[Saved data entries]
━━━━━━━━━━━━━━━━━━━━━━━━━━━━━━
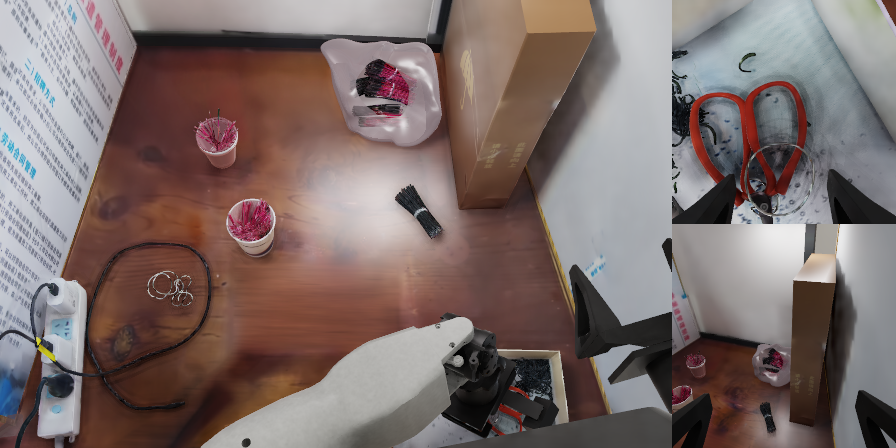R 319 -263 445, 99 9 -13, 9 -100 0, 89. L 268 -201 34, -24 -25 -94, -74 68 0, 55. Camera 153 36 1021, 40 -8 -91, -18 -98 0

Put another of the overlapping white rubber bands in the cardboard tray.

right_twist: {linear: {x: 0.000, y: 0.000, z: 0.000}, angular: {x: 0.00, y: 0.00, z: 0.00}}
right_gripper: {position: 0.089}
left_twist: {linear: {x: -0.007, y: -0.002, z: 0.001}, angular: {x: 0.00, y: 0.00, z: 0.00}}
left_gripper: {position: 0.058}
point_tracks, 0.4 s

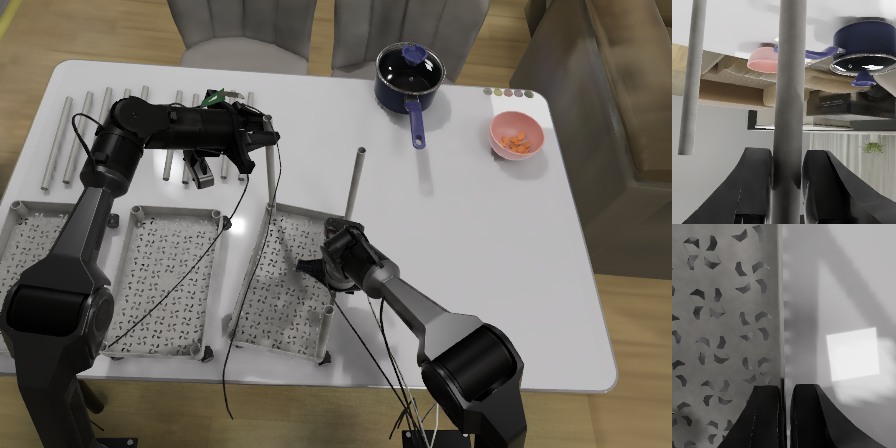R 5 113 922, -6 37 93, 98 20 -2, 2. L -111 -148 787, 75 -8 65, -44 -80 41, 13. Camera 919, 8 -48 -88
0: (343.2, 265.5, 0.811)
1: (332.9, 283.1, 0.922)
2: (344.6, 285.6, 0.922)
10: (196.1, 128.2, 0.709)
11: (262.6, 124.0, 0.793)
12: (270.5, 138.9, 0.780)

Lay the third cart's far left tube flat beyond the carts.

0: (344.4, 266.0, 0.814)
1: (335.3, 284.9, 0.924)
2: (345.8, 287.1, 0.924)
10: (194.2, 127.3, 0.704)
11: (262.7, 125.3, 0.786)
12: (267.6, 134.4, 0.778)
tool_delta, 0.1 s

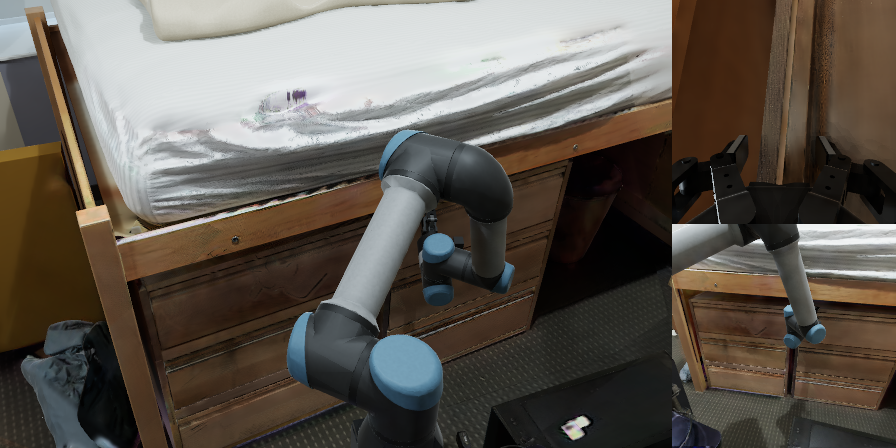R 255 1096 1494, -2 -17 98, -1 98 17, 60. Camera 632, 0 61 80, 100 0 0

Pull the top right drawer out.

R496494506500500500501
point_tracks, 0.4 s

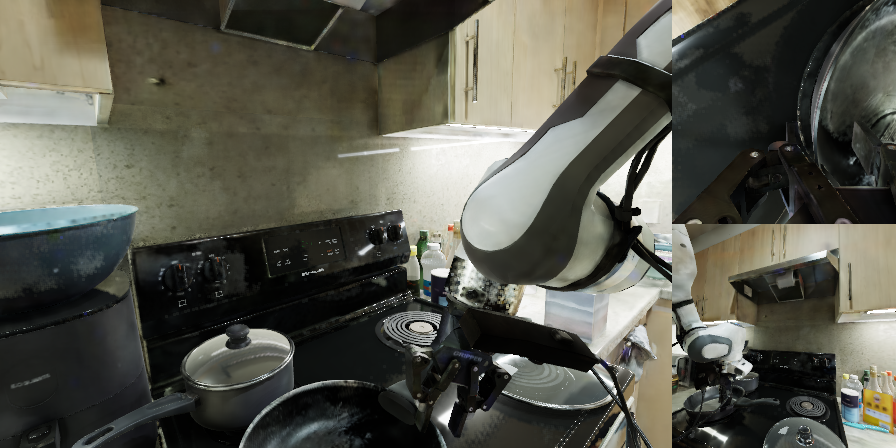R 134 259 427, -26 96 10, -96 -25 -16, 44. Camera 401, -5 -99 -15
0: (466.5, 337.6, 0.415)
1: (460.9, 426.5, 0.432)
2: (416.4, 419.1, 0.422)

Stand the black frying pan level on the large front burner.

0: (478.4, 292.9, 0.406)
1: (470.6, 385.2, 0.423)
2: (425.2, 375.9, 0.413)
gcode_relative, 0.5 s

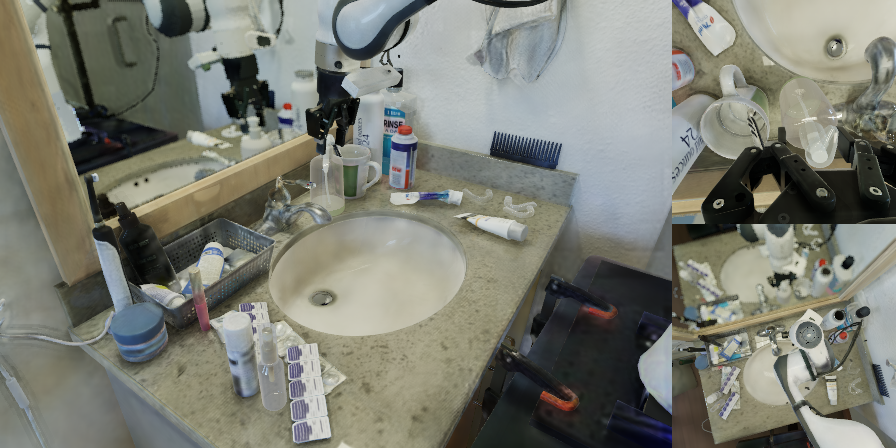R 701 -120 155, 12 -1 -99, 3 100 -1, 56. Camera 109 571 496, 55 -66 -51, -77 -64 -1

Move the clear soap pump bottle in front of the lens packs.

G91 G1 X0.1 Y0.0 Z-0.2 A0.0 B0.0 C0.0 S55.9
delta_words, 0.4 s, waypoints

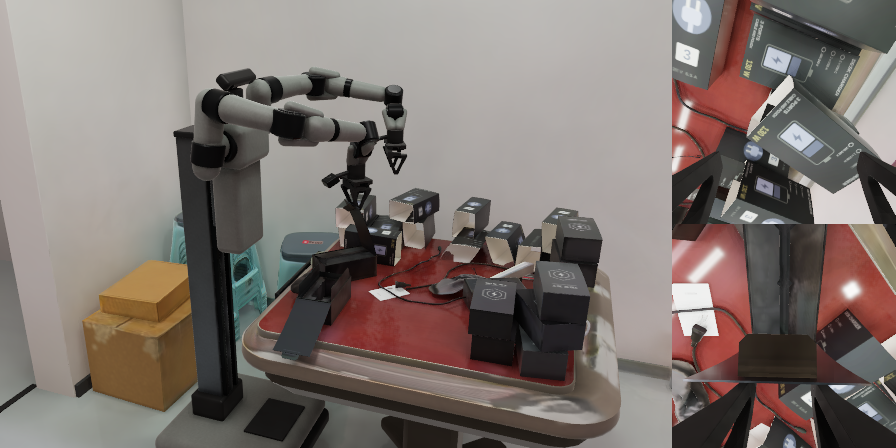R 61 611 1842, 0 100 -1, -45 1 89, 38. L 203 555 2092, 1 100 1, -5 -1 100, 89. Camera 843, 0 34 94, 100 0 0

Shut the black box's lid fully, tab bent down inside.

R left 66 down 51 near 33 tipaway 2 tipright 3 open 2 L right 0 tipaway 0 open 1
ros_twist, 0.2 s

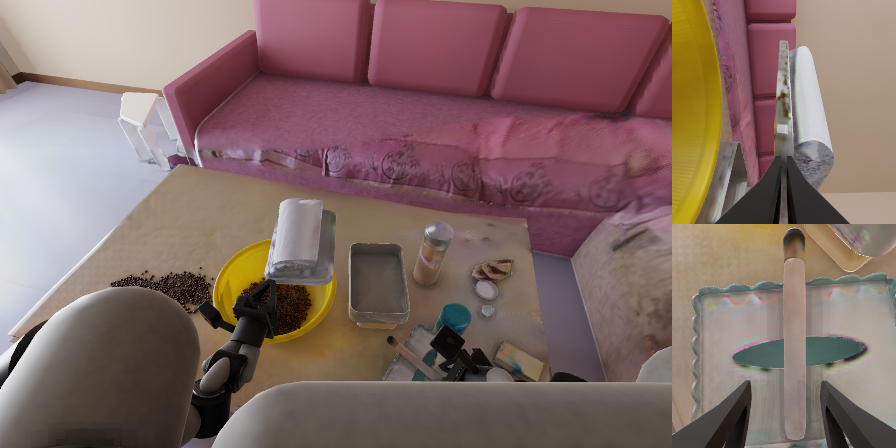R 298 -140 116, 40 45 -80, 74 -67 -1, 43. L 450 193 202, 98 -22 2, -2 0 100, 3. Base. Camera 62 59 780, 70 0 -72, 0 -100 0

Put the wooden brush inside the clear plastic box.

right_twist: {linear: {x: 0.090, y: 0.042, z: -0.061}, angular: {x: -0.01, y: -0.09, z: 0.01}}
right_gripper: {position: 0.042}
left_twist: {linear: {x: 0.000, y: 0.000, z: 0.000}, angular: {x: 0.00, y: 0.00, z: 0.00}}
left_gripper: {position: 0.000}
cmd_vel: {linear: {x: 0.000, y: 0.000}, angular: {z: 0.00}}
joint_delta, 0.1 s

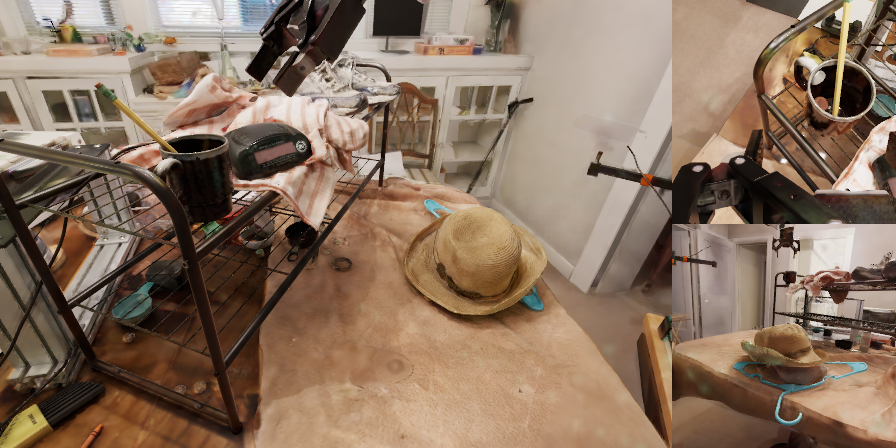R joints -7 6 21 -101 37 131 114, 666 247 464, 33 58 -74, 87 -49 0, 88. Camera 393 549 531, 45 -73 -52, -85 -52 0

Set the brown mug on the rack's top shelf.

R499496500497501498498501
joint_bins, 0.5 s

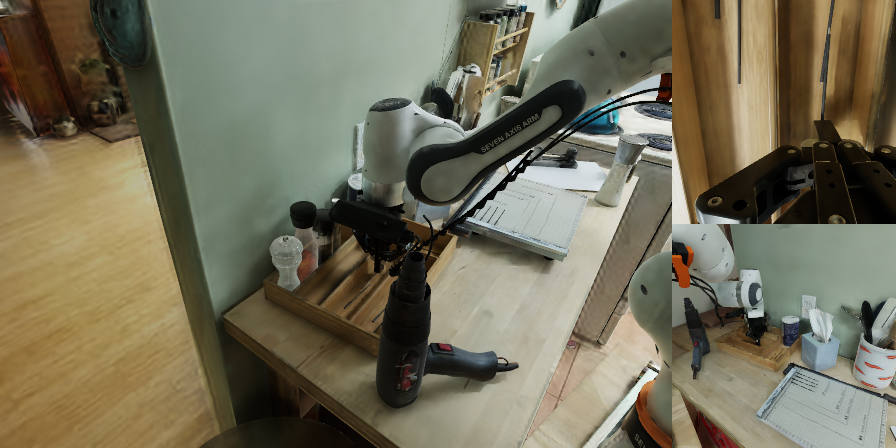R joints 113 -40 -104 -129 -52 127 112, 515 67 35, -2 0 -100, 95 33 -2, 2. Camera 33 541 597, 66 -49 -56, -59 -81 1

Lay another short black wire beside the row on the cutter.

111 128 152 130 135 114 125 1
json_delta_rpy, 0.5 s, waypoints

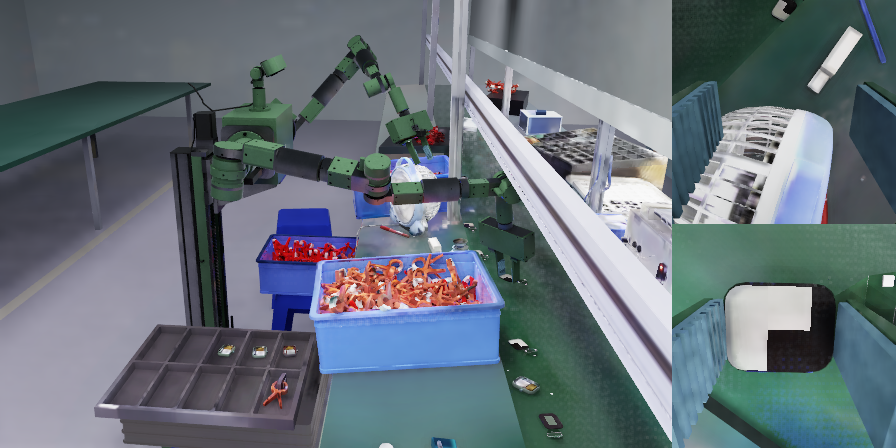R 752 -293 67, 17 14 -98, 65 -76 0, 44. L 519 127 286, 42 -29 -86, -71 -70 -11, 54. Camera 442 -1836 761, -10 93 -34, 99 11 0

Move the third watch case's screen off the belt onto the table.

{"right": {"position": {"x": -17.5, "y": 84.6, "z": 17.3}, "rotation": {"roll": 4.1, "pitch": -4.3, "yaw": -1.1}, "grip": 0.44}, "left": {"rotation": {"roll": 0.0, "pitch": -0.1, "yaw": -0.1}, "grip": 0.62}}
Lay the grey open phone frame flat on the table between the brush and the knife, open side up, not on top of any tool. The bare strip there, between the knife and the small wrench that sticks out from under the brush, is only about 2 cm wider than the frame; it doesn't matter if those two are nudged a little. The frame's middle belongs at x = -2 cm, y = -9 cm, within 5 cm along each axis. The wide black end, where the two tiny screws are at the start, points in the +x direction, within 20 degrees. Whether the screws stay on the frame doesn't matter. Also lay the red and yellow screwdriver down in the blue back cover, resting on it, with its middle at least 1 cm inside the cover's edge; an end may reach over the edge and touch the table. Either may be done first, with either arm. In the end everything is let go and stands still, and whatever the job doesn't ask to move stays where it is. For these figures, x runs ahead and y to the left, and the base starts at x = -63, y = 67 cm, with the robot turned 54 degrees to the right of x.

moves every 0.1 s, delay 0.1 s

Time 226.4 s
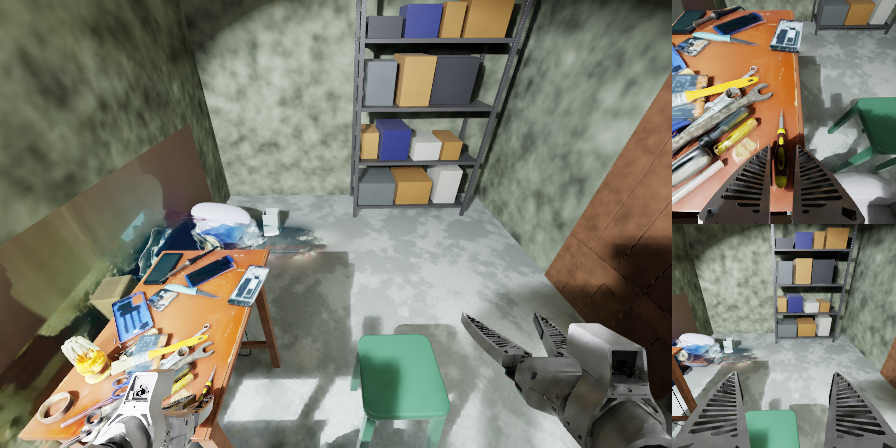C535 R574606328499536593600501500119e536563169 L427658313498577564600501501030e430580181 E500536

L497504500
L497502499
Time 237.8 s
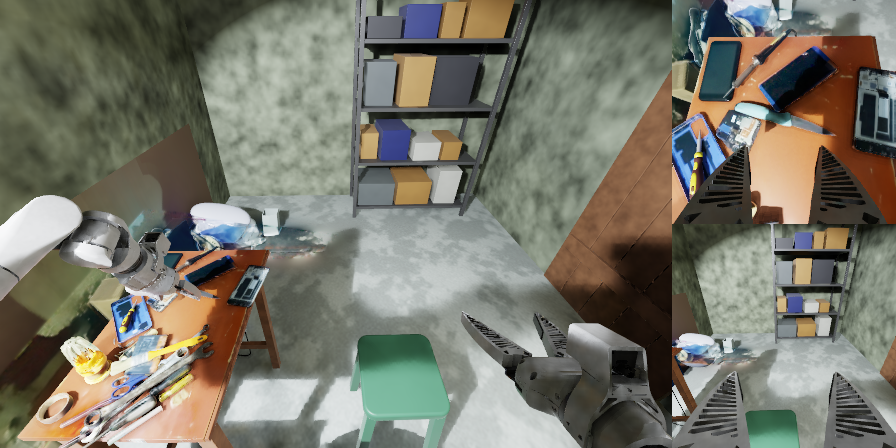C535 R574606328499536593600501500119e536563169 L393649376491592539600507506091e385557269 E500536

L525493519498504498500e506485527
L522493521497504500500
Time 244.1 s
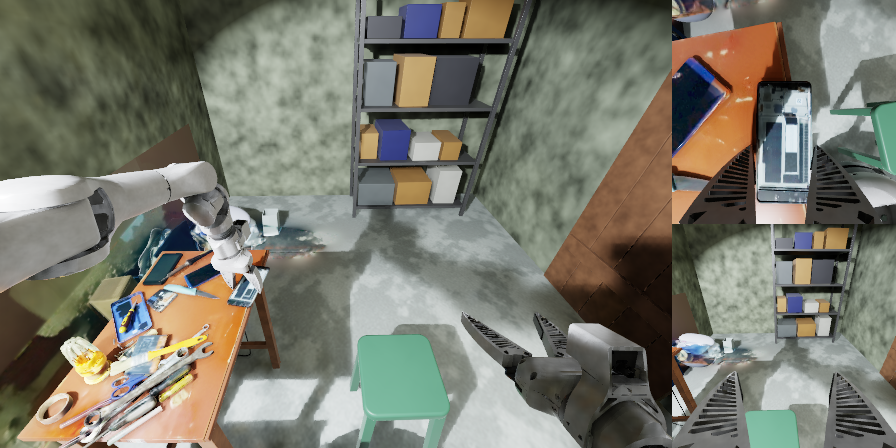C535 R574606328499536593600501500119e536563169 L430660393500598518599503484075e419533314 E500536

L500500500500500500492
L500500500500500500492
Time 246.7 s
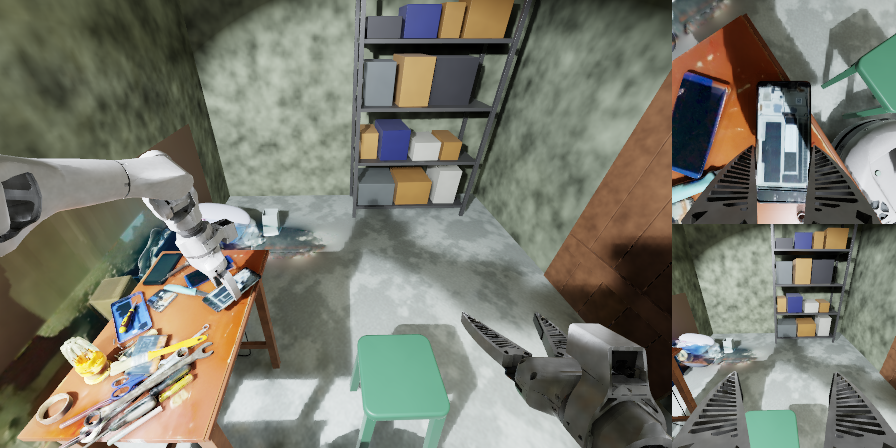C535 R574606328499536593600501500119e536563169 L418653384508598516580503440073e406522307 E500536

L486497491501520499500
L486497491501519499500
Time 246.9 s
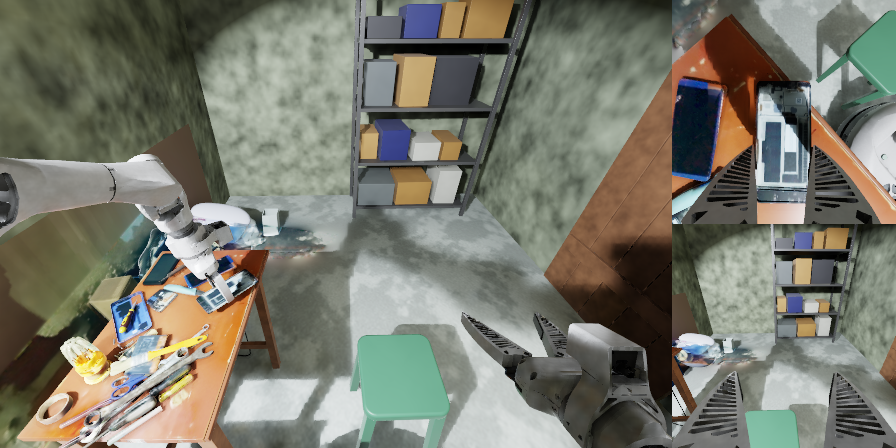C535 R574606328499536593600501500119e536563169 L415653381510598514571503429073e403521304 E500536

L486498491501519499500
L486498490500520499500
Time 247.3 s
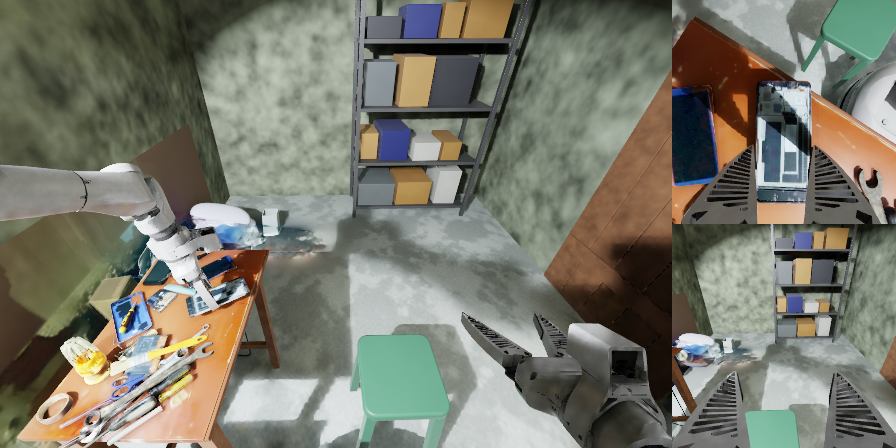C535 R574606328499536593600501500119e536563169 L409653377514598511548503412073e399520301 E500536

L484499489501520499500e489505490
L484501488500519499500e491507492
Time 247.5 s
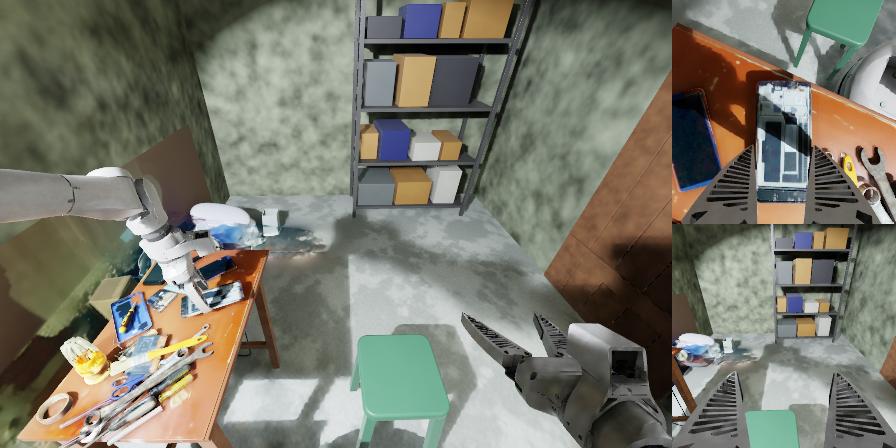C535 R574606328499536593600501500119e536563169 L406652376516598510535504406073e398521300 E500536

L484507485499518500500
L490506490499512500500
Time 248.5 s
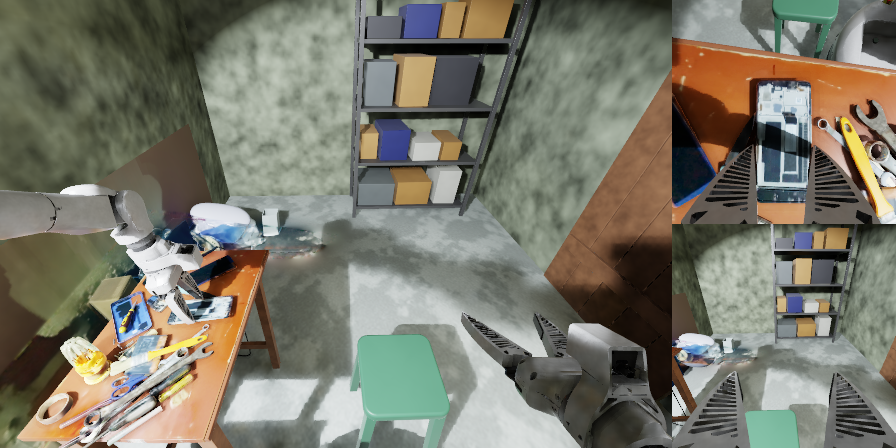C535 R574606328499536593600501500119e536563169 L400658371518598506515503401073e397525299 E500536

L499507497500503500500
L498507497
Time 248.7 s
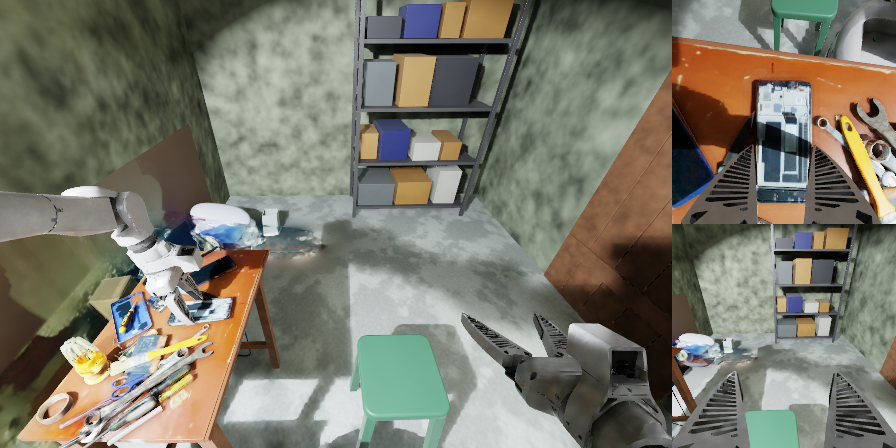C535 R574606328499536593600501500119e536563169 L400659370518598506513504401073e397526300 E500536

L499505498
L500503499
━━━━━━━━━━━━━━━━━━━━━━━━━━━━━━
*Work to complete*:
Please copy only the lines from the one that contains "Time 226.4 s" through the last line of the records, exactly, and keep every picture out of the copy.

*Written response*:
Time 226.4 s
C535 R574606328499536593600501500119e536563169 L427658313498577564600501501030e430580181 E500536

L497504500
L497502499
Time 237.8 s
C535 R574606328499536593600501500119e536563169 L393649376491592539600507506091e385557269 E500536

L525493519498504498500e506485527
L522493521497504500500
Time 244.1 s
C535 R574606328499536593600501500119e536563169 L430660393500598518599503484075e419533314 E500536

L500500500500500500492
L500500500500500500492
Time 246.7 s
C535 R574606328499536593600501500119e536563169 L418653384508598516580503440073e406522307 E500536

L486497491501520499500
L486497491501519499500
Time 246.9 s
C535 R574606328499536593600501500119e536563169 L415653381510598514571503429073e403521304 E500536

L486498491501519499500
L486498490500520499500
Time 247.3 s
C535 R574606328499536593600501500119e536563169 L409653377514598511548503412073e399520301 E500536

L484499489501520499500e489505490
L484501488500519499500e491507492
Time 247.5 s
C535 R574606328499536593600501500119e536563169 L406652376516598510535504406073e398521300 E500536

L484507485499518500500
L490506490499512500500
Time 248.5 s
C535 R574606328499536593600501500119e536563169 L400658371518598506515503401073e397525299 E500536

L499507497500503500500
L498507497
Time 248.7 s
C535 R574606328499536593600501500119e536563169 L400659370518598506513504401073e397526300 E500536

L499505498
L500503499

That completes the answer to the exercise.